273. Section 11(4-A) must be interpreted harmoniously with Section 2(15), with which there is no conflict. Carrying out activity in the nature of trade, commerce or business, or service in relation to such activities, should be conducted in the course of achieving the GPU object, and the income, profit or surplus or gains must, therefore, be incidental. The requirement in Section 11(4-A) of maintaining separate books of account is also in line with the necessity of demonstrating that the quantitative limit prescribed in the proviso to Section 2(15), has not been breached. Similarly, the insertion of Section 13(8), seventeenth proviso to Section 10(23-C) and third proviso to Section 143(3) (all w.r.e.f. 1-4-2009), reaffirm this interpretation and bring uniformity across the statutory provisions.”
7. Paragraph 218 of Ahmedabad Urban Development Authority (supra), clarifies that institutions such as the respondent, which claims GPU status, need to be scrutinised more closely and such activities are in the nature of service “in relation to” trade, commerce or business.
8. The Hon’ble Supreme Court, in the aforesaid judgment, under the Chapter ‘Summation of Conclusion,’ has held as below:
D. Trade promotion bodies
Bodies involved in trade promotion (such as AEPC), or set up with the objects of purely advocating for, coordinating and assisting trading organisations, can be said to be involved in advancement of objects of general public utility. However, if such organisations provide additional services such as courses meant to skill personnel, providing private rental spaces in fairs or trade shows, consulting services, etc. then income or receipts from such activities, would be business or commercial in nature. In that event, the claim for tax exemption would have to be again subjected to the rigours of the proviso to Section 2(15) of the IT Act.

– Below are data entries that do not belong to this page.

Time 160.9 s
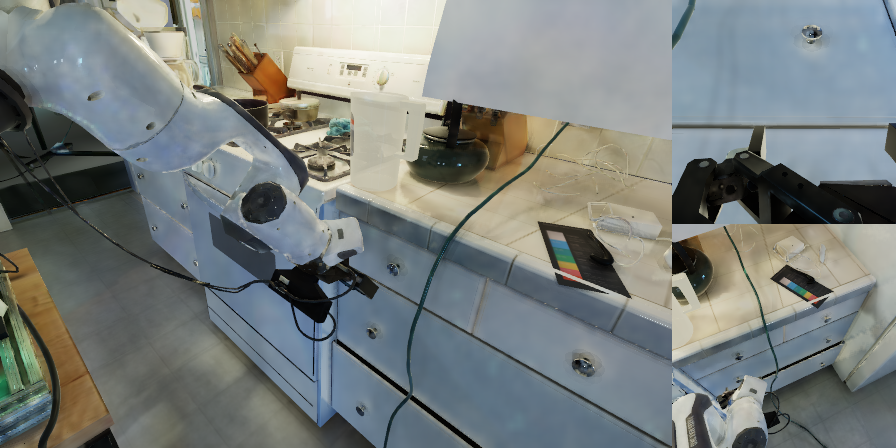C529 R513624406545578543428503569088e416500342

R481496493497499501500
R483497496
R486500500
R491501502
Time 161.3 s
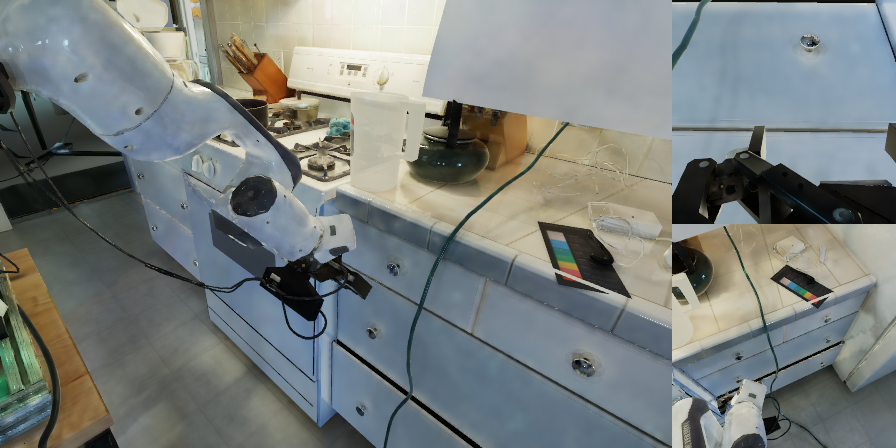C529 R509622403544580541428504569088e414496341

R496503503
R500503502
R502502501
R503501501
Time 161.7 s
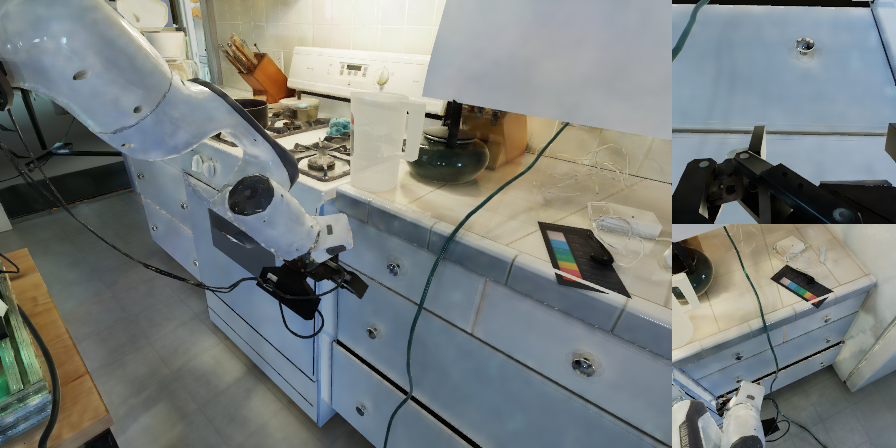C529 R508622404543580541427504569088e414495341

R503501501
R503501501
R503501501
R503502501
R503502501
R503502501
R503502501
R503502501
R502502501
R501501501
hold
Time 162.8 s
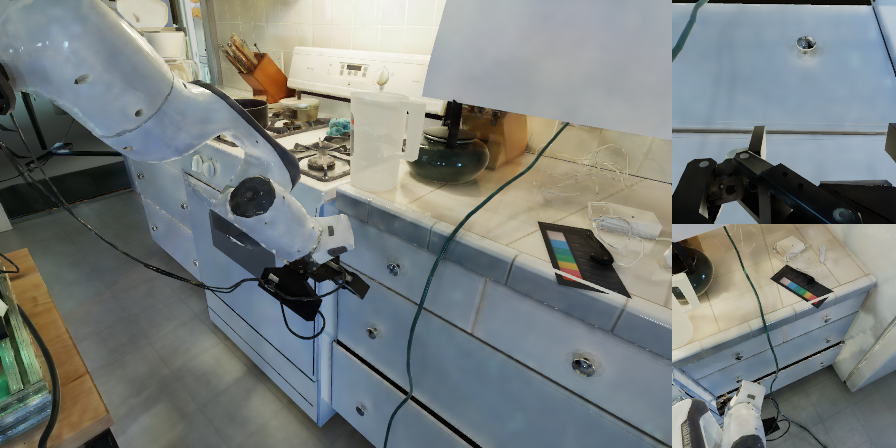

H. Application of interpretation
At the cost of repetition, it may be noted that the conclusions arrived at by way of this judgment, neither precludes any of the assessees (whether statutory, or nonstatutory) advancing objects of general public utility, from claiming exemption, nor the Taxing Authorities from denying exemption, in the future, if the receipts of the relevant year exceed the quantitative limit. The assessing authorities must on a yearly basis, scrutinise the record to discern whether the nature of the assessee's activities amount to “trade, commerce or business” based on its receipts and income (i.e. whether the amounts charged are on cost-basis, or significantly higher). If it is found that they are in the nature of “trade, commerce or business”, then it must be examined whether the quantified limit (as amended from time to time) in the proviso to Section 2(15), has been breached, thus disentitling them to exemption.
9. On cumulative reading of the judgment of the Hon’ble Supreme Court, which now governs the field, we are of the view that the case of the respondent has to be examined in the light of the Hon’ble Supreme Court judgment rendered in Assistant Commissioner of Income Tax (Exemptions) vs. Ahmedabad Urban Development Authority, reported in [2022] 449 ITR 1 (SC).
10. Hence, we direct the Directorate of Income Tax (Exemption), Chennai, to re-examine the case of the respondent afresh and pass orders within a period of three months, following the dictum laid by the Hon’ble Supreme Court in Assistant Commissioner of Income Tax (Exemptions) vs. Ahmedabad Urban Development Authority (cited supra).
11. Accordingly, the Tax Case Appeal is disposed of. There shall be no order as to costs.